Culture Lesson: In France, one must have a blood test to get a loan on a house.

At first blush, I was horrified - what kind of police state was I living in? But once it was explained to me, it suddenly made perfect sense. Let me see what you think:

In France, one does not 'mortgage' a house. I.e., when you buy a house, it is yours. It does not belong to a bank or lending company until the last payment is made, it is yours from day one. This is in contrast to, for example, the practice in the U.S., where missing even one payment theoretically allows the bank to take your house. In France, your house, because it really is yours, cannot be taken from you.

But what does happen is that you owe someone, specifically the bank, a whole pile of money, for which they have nothing to show except a piece of paper on which you have stated "I owe you a whole lot of money". Enter the insurance.

Because the bank has a huge amount riding on your ability to pay off the debt you have with them, they require you to take out insurance on that debt. Thus, if you are killed or incapacitated, they still get their money. But the insurer then has to decide how risky it is to insure you. One of the ways they check? Blood test. All the usuals, in fact - apparently someone looking for a small business loan had to have a full medical workup, and my friend said that her husband, who is slightly older than she, pays more per month on his part of the insurance than she does.

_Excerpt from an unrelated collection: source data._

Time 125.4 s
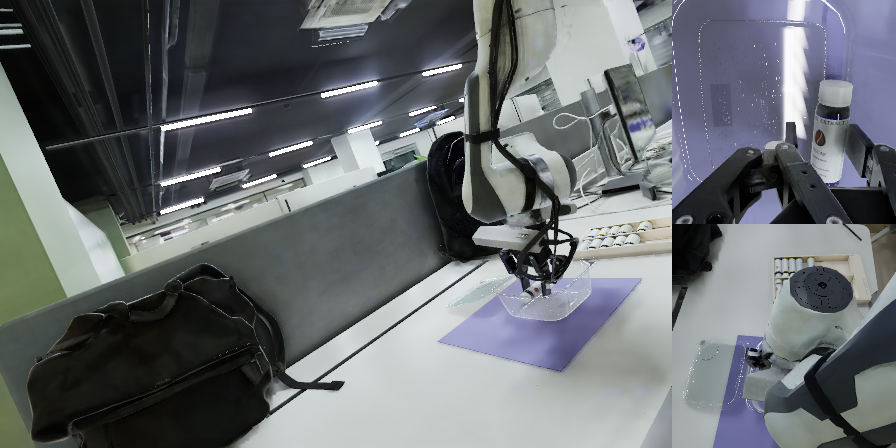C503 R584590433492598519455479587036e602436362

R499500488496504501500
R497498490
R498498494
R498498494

So the blood test goes from being a completely bizarre scary police state type thing, to being something you can understand, and even in some ways appreciate. Does the system work better? I don't know. But I know that a system that doesn't allow people to be thrown out of their homes must have something good going for it.

cat commented:
hey you a little blood test does not hurt that much unless you are full of achaol or drugs, right.